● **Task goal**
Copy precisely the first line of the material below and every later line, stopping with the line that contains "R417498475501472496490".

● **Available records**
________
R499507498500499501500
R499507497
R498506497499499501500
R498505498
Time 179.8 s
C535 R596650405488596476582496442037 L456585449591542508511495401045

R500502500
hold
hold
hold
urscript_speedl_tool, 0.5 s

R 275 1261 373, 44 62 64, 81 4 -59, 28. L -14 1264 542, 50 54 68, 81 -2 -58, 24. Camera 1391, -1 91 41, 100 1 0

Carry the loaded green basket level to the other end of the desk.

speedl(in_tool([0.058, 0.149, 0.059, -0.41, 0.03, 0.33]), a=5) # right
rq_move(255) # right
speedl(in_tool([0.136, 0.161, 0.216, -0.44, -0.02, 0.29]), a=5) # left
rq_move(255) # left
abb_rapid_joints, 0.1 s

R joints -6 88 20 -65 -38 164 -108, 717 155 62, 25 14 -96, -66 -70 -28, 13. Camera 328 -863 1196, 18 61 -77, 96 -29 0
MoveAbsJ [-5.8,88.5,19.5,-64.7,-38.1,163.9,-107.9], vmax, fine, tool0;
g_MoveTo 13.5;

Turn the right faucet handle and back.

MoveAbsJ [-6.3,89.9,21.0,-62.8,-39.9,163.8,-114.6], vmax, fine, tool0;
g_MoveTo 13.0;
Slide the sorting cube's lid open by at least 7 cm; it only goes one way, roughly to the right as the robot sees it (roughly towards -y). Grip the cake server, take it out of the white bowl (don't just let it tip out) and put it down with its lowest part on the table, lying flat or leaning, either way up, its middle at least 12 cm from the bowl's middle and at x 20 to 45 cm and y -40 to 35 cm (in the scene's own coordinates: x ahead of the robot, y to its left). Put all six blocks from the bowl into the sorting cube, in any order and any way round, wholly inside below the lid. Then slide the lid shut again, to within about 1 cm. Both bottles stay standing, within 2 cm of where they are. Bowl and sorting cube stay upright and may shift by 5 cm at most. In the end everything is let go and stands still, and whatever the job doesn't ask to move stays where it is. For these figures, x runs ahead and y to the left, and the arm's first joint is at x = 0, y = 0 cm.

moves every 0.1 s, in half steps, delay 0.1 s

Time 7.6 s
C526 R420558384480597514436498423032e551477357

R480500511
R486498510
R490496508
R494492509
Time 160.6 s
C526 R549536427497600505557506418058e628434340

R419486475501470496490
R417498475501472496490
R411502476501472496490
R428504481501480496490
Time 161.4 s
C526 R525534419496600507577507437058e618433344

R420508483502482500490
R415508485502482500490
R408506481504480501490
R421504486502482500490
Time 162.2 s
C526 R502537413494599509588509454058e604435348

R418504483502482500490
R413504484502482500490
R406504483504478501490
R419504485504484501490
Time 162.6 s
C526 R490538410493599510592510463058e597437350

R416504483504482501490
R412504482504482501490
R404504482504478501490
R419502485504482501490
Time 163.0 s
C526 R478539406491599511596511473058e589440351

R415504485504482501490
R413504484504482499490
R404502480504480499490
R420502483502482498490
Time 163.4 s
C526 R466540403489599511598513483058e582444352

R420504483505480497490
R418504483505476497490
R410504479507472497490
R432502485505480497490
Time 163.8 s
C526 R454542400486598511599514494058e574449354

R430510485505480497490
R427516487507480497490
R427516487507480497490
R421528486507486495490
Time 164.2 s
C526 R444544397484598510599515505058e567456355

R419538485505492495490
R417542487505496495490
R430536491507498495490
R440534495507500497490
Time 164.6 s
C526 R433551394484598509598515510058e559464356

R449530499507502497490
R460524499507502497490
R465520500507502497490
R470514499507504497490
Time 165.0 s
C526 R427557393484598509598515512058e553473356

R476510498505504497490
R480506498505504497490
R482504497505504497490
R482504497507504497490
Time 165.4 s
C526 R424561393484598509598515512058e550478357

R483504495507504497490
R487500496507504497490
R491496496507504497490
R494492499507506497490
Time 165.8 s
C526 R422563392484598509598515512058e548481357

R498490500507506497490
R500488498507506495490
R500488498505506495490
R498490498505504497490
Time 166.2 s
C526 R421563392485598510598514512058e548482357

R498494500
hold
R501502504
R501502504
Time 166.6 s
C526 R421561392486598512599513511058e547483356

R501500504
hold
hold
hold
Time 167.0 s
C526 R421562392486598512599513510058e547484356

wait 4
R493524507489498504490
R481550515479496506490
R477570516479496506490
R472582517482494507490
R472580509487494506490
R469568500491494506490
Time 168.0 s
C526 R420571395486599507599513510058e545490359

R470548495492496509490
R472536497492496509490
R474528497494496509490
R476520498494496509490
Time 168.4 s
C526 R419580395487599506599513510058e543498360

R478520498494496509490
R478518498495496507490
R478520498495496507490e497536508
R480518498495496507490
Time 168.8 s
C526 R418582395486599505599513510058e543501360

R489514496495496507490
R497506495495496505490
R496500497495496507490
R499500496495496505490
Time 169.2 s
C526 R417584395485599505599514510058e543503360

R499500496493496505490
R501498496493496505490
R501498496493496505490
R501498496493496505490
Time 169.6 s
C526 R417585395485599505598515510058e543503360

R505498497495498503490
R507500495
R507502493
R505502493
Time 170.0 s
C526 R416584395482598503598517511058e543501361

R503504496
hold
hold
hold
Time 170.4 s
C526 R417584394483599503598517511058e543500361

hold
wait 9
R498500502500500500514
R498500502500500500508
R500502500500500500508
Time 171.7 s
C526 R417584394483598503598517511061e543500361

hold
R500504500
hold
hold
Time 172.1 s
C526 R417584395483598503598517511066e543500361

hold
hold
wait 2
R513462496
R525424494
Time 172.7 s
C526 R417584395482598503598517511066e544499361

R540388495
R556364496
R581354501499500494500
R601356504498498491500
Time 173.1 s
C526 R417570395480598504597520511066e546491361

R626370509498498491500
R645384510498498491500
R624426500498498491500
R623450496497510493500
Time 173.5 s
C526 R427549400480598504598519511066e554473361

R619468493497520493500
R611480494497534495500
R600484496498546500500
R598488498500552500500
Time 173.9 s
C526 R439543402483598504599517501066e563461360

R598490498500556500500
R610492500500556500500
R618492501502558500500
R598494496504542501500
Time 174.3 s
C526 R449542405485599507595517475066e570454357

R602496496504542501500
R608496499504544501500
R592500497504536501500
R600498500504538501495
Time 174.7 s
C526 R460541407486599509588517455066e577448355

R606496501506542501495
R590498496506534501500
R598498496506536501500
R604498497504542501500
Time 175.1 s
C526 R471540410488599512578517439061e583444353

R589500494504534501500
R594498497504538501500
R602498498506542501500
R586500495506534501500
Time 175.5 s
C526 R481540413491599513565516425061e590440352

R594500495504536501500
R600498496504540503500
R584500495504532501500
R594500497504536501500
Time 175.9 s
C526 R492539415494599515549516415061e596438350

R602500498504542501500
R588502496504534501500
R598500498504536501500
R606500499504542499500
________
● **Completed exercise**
R499507498500499501500
R499507497
R498506497499499501500
R498505498
Time 179.8 s
C535 R596650405488596476582496442037 L456585449591542508511495401045

R500502500
hold
hold
hold
urscript_speedl_tool, 0.5 s

R 275 1261 373, 44 62 64, 81 4 -59, 28. L -14 1264 542, 50 54 68, 81 -2 -58, 24. Camera 1391, -1 91 41, 100 1 0

Carry the loaded green basket level to the other end of the desk.

speedl(in_tool([0.058, 0.149, 0.059, -0.41, 0.03, 0.33]), a=5) # right
rq_move(255) # right
speedl(in_tool([0.136, 0.161, 0.216, -0.44, -0.02, 0.29]), a=5) # left
rq_move(255) # left
abb_rapid_joints, 0.1 s

R joints -6 88 20 -65 -38 164 -108, 717 155 62, 25 14 -96, -66 -70 -28, 13. Camera 328 -863 1196, 18 61 -77, 96 -29 0
MoveAbsJ [-5.8,88.5,19.5,-64.7,-38.1,163.9,-107.9], vmax, fine, tool0;
g_MoveTo 13.5;

Turn the right faucet handle and back.

MoveAbsJ [-6.3,89.9,21.0,-62.8,-39.9,163.8,-114.6], vmax, fine, tool0;
g_MoveTo 13.0;
Slide the sorting cube's lid open by at least 7 cm; it only goes one way, roughly to the right as the robot sees it (roughly towards -y). Grip the cake server, take it out of the white bowl (don't just let it tip out) and put it down with its lowest part on the table, lying flat or leaning, either way up, its middle at least 12 cm from the bowl's middle and at x 20 to 45 cm and y -40 to 35 cm (in the scene's own coordinates: x ahead of the robot, y to its left). Put all six blocks from the bowl into the sorting cube, in any order and any way round, wholly inside below the lid. Then slide the lid shut again, to within about 1 cm. Both bottles stay standing, within 2 cm of where they are. Bowl and sorting cube stay upright and may shift by 5 cm at most. In the end everything is let go and stands still, and whatever the job doesn't ask to move stays where it is. For these figures, x runs ahead and y to the left, and the arm's first joint is at x = 0, y = 0 cm.

moves every 0.1 s, in half steps, delay 0.1 s

Time 7.6 s
C526 R420558384480597514436498423032e551477357

R480500511
R486498510
R490496508
R494492509
Time 160.6 s
C526 R549536427497600505557506418058e628434340

R419486475501470496490
R417498475501472496490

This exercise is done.